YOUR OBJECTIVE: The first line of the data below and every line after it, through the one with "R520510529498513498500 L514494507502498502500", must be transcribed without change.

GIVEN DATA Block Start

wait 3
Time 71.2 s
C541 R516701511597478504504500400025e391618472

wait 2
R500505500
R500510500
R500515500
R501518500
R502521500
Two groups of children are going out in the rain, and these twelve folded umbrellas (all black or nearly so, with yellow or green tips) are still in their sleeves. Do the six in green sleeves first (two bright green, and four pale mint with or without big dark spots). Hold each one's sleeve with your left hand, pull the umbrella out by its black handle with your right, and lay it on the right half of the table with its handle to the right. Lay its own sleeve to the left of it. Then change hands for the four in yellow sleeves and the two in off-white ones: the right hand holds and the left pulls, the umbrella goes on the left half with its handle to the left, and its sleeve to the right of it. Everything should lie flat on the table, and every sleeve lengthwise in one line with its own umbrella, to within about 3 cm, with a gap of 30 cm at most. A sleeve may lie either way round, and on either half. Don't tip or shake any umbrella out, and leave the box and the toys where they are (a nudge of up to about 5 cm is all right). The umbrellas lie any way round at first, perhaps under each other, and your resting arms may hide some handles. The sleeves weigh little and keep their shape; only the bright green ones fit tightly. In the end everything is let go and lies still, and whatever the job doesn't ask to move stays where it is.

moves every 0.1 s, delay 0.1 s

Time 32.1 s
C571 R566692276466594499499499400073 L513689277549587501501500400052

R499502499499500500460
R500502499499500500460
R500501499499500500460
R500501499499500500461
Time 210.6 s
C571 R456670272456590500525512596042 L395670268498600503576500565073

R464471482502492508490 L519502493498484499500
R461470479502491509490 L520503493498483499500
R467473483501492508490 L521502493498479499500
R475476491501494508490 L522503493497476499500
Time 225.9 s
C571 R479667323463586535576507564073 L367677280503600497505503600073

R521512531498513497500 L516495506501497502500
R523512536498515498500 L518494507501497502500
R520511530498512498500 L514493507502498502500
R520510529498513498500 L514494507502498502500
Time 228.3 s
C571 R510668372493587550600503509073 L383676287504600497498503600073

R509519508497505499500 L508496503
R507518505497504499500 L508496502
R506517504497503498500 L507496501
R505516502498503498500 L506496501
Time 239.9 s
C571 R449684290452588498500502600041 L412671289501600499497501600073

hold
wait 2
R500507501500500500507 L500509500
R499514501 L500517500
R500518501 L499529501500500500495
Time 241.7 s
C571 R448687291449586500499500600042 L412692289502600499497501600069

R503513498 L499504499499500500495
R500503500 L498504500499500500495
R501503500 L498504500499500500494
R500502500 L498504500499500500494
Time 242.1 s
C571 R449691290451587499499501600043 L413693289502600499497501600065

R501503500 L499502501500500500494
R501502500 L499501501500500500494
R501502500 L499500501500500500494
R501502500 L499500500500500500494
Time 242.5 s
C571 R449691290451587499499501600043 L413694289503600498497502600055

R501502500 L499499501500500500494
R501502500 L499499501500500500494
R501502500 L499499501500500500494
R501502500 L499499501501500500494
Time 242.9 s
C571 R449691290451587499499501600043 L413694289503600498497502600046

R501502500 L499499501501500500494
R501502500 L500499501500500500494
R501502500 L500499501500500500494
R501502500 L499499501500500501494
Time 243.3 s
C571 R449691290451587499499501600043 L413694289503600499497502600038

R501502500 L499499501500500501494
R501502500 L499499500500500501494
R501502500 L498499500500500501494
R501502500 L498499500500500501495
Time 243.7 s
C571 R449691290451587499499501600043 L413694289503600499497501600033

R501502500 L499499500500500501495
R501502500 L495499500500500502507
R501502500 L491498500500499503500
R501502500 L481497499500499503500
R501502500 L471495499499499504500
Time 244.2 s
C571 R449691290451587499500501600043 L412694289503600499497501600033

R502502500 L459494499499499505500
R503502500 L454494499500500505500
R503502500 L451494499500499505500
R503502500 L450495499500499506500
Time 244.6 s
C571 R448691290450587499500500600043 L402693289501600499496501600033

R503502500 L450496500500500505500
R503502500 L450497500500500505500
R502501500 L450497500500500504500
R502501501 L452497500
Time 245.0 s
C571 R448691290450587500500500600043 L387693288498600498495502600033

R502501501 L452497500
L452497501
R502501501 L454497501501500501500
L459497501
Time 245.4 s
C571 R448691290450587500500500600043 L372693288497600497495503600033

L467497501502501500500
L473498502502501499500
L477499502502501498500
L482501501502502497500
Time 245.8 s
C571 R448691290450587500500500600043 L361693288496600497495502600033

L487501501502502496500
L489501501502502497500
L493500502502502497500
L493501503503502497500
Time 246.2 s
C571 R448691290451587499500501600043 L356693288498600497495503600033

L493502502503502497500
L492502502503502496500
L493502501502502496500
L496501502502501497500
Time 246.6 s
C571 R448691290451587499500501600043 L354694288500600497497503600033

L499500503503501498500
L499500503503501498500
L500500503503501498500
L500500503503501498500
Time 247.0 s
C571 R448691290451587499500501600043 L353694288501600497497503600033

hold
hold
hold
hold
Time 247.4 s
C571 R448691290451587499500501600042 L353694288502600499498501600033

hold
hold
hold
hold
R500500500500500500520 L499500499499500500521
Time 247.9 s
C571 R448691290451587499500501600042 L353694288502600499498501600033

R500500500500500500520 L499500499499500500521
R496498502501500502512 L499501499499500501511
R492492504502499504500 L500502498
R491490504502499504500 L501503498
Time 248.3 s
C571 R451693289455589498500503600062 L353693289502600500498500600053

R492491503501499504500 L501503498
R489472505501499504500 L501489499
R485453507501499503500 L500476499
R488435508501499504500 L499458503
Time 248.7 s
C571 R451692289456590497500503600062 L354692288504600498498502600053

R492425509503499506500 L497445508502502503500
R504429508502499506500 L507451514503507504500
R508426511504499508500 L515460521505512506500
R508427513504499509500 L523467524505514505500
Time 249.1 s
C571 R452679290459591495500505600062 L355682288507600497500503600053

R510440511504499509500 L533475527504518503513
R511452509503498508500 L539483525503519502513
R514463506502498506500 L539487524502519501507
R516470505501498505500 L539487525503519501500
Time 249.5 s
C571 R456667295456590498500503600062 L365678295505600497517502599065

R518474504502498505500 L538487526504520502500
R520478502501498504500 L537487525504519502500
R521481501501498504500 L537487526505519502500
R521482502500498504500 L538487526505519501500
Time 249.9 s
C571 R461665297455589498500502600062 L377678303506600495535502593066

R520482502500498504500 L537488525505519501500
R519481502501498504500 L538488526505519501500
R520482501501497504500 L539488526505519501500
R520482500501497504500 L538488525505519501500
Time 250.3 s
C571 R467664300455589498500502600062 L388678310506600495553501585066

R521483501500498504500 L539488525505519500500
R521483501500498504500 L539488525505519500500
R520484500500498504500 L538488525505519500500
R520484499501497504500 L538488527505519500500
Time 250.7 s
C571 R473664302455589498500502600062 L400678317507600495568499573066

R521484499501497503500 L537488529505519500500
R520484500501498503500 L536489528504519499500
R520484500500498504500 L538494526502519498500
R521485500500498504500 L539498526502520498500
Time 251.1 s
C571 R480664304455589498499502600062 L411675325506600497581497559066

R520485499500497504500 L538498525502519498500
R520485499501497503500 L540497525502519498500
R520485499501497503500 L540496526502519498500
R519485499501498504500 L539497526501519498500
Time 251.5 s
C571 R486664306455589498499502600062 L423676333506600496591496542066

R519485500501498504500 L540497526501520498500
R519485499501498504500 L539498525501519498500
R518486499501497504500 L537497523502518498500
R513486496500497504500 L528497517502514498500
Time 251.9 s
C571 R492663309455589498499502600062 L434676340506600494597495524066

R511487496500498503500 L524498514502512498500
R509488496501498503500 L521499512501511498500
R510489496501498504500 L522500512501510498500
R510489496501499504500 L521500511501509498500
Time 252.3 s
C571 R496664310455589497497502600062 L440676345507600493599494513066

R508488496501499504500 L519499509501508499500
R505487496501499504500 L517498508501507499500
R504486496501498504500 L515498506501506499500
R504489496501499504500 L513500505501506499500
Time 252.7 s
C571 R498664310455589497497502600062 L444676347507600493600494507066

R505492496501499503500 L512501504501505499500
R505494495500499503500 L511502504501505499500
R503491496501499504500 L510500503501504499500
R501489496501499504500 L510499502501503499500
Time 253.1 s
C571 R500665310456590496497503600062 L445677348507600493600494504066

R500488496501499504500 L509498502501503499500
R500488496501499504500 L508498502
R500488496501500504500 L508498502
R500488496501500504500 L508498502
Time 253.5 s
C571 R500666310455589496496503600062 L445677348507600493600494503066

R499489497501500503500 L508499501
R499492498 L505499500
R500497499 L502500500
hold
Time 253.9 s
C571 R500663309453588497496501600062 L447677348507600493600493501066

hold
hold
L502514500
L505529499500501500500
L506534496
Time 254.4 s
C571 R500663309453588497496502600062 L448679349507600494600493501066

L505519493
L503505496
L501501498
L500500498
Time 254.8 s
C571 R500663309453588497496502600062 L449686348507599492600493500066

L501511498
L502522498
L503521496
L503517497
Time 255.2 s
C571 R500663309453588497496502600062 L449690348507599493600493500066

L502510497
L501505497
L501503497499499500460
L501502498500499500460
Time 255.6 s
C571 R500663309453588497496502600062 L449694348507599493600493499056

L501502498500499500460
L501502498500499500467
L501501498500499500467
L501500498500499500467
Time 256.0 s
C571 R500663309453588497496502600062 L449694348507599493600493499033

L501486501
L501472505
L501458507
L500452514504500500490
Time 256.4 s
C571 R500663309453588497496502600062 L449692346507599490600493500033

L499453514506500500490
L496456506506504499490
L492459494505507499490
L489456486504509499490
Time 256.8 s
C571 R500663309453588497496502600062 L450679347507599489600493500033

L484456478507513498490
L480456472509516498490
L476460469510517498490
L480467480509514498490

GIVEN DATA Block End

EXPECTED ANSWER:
wait 3
Time 71.2 s
C541 R516701511597478504504500400025e391618472

wait 2
R500505500
R500510500
R500515500
R501518500
R502521500
Two groups of children are going out in the rain, and these twelve folded umbrellas (all black or nearly so, with yellow or green tips) are still in their sleeves. Do the six in green sleeves first (two bright green, and four pale mint with or without big dark spots). Hold each one's sleeve with your left hand, pull the umbrella out by its black handle with your right, and lay it on the right half of the table with its handle to the right. Lay its own sleeve to the left of it. Then change hands for the four in yellow sleeves and the two in off-white ones: the right hand holds and the left pulls, the umbrella goes on the left half with its handle to the left, and its sleeve to the right of it. Everything should lie flat on the table, and every sleeve lengthwise in one line with its own umbrella, to within about 3 cm, with a gap of 30 cm at most. A sleeve may lie either way round, and on either half. Don't tip or shake any umbrella out, and leave the box and the toys where they are (a nudge of up to about 5 cm is all right). The umbrellas lie any way round at first, perhaps under each other, and your resting arms may hide some handles. The sleeves weigh little and keep their shape; only the bright green ones fit tightly. In the end everything is let go and lies still, and whatever the job doesn't ask to move stays where it is.

moves every 0.1 s, delay 0.1 s

Time 32.1 s
C571 R566692276466594499499499400073 L513689277549587501501500400052

R499502499499500500460
R500502499499500500460
R500501499499500500460
R500501499499500500461
Time 210.6 s
C571 R456670272456590500525512596042 L395670268498600503576500565073

R464471482502492508490 L519502493498484499500
R461470479502491509490 L520503493498483499500
R467473483501492508490 L521502493498479499500
R475476491501494508490 L522503493497476499500
Time 225.9 s
C571 R479667323463586535576507564073 L367677280503600497505503600073

R521512531498513497500 L516495506501497502500
R523512536498515498500 L518494507501497502500
R520511530498512498500 L514493507502498502500
R520510529498513498500 L514494507502498502500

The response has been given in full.